Paine and his pro-dam cohorts do all they can to attack Jennifer’s character as they angrily state any blocking of the relief bill will lead to starving the people.  Paine likens her attempt to hold the floor to holding the people hostage.  There was an audible gasp in the audience followed by a few laughs for this reading took place near the end of Trump’s wall-inspired government shutdown.  All of the pain that shutdown was inflicting on government workers was present in the room at that moment.

Jennifer stands firm in her convictions, even when Paine reads telegrams purportedly from her home state asking her to stop. She reads the Constitution and the Declaration of Independence and goes on till her voice is hoarse and even Paine can’t take her suffering anymore.  He breaks down and admits everything – and when Waterston embodied that moment, he tore the roof off the place, it was awe-inspiring.  Jennifer and Saunders have one last moment of celebration before the ends that felt a little rushed but that might have been due to the fact that the TVs behind the cast popped on. 
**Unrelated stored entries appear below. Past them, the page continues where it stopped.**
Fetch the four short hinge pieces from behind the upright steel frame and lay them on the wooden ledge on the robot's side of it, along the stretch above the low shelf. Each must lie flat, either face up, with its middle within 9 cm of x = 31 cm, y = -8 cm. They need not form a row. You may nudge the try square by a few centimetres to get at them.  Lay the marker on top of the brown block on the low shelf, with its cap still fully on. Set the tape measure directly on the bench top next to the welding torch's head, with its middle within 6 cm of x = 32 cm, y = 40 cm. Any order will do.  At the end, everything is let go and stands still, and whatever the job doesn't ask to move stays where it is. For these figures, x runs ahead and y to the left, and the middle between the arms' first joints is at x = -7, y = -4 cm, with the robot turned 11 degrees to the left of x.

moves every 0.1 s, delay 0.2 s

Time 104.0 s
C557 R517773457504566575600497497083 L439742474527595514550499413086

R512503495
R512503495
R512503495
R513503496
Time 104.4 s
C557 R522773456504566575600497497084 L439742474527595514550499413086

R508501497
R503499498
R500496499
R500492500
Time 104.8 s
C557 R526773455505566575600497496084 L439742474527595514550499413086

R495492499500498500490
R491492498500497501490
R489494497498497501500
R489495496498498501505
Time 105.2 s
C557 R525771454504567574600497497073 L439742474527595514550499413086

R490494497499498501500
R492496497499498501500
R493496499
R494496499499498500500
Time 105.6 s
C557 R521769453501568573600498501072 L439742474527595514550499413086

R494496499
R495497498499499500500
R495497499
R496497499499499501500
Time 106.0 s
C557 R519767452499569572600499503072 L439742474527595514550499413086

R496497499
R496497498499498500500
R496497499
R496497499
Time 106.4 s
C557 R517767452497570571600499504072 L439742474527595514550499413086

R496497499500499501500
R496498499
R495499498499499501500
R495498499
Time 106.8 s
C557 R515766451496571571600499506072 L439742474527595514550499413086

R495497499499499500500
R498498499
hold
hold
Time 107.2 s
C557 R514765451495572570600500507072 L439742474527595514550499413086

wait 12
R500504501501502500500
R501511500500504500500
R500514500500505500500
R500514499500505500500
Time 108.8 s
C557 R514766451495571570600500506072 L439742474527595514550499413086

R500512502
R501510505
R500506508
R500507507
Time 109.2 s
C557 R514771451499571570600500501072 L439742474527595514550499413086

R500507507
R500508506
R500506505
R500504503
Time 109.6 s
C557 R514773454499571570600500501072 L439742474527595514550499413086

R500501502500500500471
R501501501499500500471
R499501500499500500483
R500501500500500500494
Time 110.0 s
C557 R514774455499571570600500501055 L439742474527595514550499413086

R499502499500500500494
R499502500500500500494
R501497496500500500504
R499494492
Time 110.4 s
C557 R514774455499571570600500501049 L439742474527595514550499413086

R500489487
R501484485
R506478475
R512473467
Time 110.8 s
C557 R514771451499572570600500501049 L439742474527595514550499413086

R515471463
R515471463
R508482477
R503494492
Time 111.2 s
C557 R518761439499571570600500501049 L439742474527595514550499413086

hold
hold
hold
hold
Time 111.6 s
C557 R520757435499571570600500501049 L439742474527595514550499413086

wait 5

In lieu of credits, images of every woman who has held a seat in Congress appeared in succession on the screens. Members of the audience stood to applaud them, with more standing when California’s own Nancy Pelosi and Diane Feinstein appeared.  But it wasn’t till the video closed on a split screen image featuring Kamala Harris and Elizabeth Warren that the whole house got to their feet shouting.  It was a memorable, moving moment that reminded this reviewer of all the things that can be good and honorable and right in this country.  It also seemed like a hell of an idea for a presidential ticket in 2020 but that just shows how easy it was to get swept up in Jennifer Smith’s patriotic fervor.  Ms. Smith may seem naive and inexperienced, but that character’s faith in what is good in the country is honorable and constant – and those are traits we could all stand to develop in our own lives today.